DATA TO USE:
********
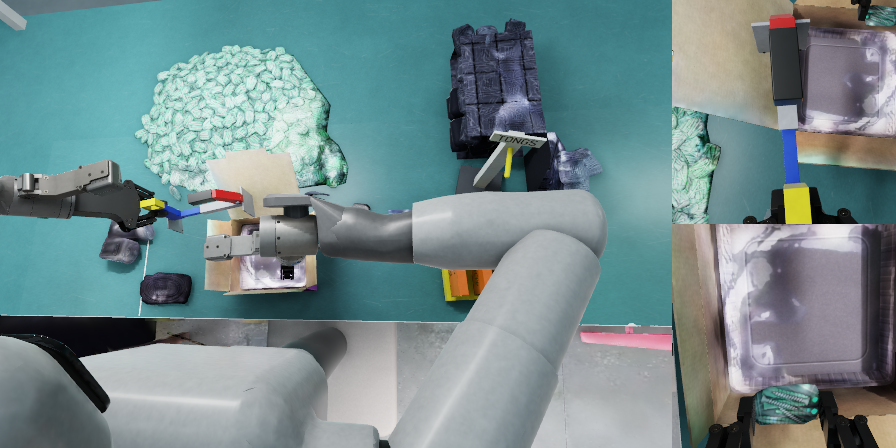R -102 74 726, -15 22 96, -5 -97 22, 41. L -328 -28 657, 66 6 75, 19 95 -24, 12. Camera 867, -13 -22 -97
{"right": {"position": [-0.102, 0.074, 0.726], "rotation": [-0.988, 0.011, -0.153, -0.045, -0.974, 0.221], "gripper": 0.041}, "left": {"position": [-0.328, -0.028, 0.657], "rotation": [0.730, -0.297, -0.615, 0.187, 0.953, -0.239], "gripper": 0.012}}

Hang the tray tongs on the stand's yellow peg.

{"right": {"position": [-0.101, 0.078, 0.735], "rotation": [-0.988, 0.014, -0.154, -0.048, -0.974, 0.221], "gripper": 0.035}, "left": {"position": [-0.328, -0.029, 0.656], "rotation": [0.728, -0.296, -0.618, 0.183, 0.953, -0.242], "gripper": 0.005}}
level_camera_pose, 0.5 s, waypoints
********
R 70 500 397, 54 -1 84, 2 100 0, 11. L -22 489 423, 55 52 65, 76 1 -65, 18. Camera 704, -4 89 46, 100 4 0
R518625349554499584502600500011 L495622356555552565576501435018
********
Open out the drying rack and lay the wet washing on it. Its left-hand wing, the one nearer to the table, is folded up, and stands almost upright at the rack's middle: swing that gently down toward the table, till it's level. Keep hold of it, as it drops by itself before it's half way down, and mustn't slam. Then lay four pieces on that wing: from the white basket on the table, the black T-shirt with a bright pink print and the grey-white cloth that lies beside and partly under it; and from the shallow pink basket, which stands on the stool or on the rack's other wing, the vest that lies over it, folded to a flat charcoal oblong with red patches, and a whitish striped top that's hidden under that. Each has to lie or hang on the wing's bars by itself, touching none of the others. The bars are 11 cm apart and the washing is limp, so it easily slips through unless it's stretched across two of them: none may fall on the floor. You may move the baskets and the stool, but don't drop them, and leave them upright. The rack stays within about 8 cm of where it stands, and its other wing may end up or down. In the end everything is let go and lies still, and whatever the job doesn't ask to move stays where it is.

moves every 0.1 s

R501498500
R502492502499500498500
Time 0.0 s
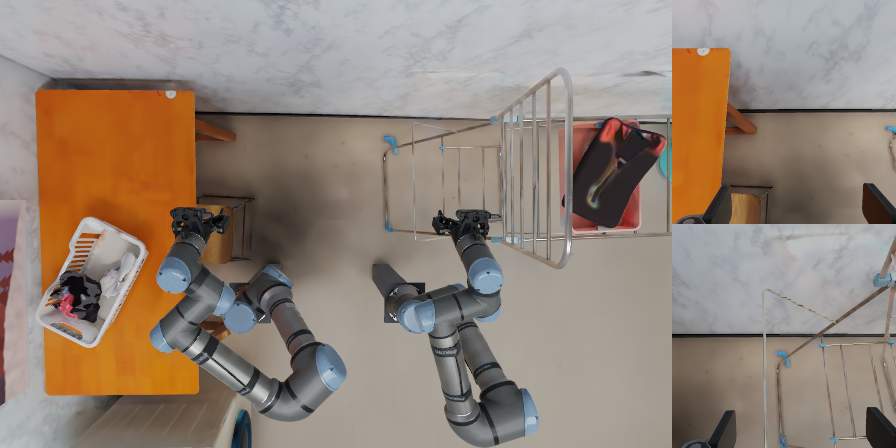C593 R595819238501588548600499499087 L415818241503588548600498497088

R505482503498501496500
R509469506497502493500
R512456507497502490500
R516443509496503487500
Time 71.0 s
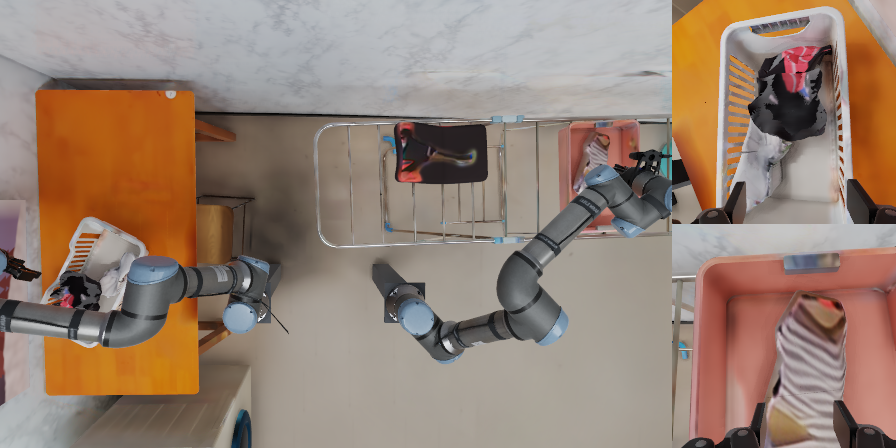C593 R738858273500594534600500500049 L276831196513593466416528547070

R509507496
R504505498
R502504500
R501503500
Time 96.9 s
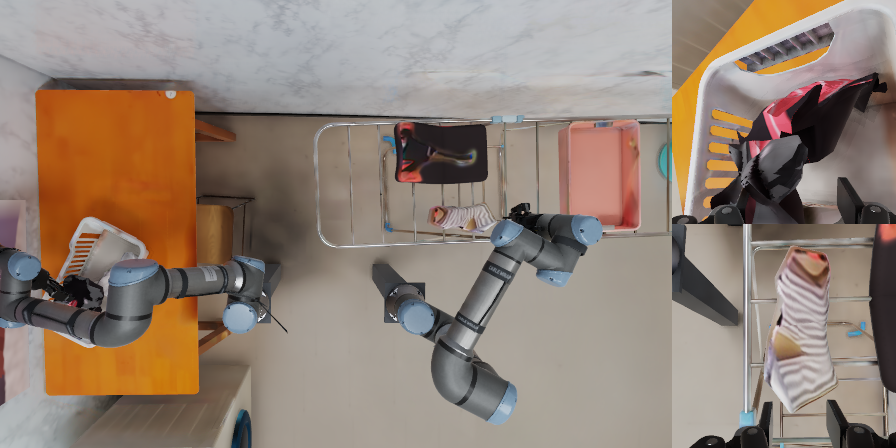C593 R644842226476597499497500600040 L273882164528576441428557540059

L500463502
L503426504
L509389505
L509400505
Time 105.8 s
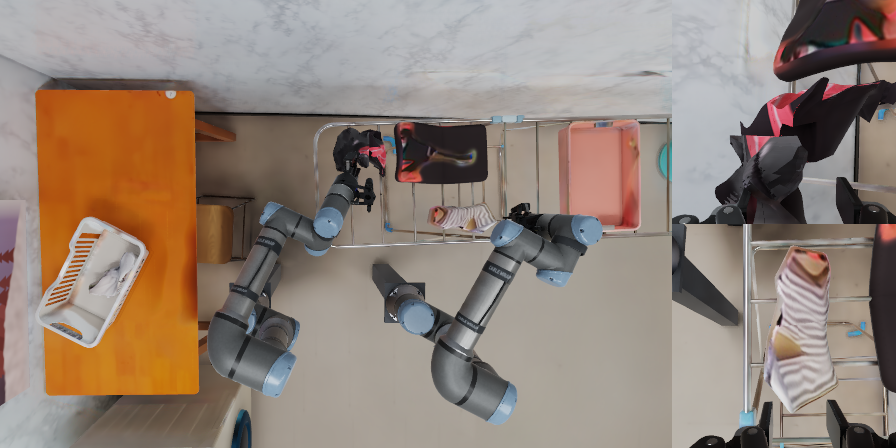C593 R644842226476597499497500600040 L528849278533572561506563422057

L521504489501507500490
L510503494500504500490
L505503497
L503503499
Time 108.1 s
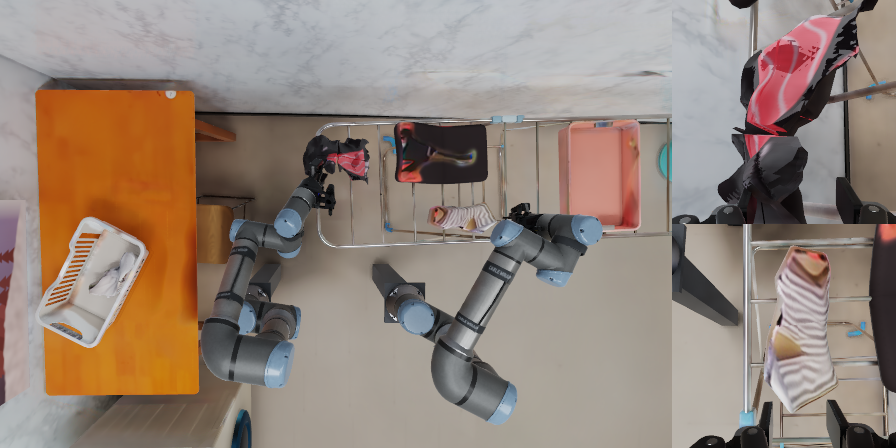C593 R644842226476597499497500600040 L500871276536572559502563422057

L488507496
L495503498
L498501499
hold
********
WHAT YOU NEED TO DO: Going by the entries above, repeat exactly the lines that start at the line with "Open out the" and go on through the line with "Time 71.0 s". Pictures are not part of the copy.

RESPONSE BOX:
Open out the drying rack and lay the wet washing on it. Its left-hand wing, the one nearer to the table, is folded up, and stands almost upright at the rack's middle: swing that gently down toward the table, till it's level. Keep hold of it, as it drops by itself before it's half way down, and mustn't slam. Then lay four pieces on that wing: from the white basket on the table, the black T-shirt with a bright pink print and the grey-white cloth that lies beside and partly under it; and from the shallow pink basket, which stands on the stool or on the rack's other wing, the vest that lies over it, folded to a flat charcoal oblong with red patches, and a whitish striped top that's hidden under that. Each has to lie or hang on the wing's bars by itself, touching none of the others. The bars are 11 cm apart and the washing is limp, so it easily slips through unless it's stretched across two of them: none may fall on the floor. You may move the baskets and the stool, but don't drop them, and leave them upright. The rack stays within about 8 cm of where it stands, and its other wing may end up or down. In the end everything is let go and lies still, and whatever the job doesn't ask to move stays where it is.

moves every 0.1 s

R501498500
R502492502499500498500
Time 0.0 s
C593 R595819238501588548600499499087 L415818241503588548600498497088

R505482503498501496500
R509469506497502493500
R512456507497502490500
R516443509496503487500
Time 71.0 s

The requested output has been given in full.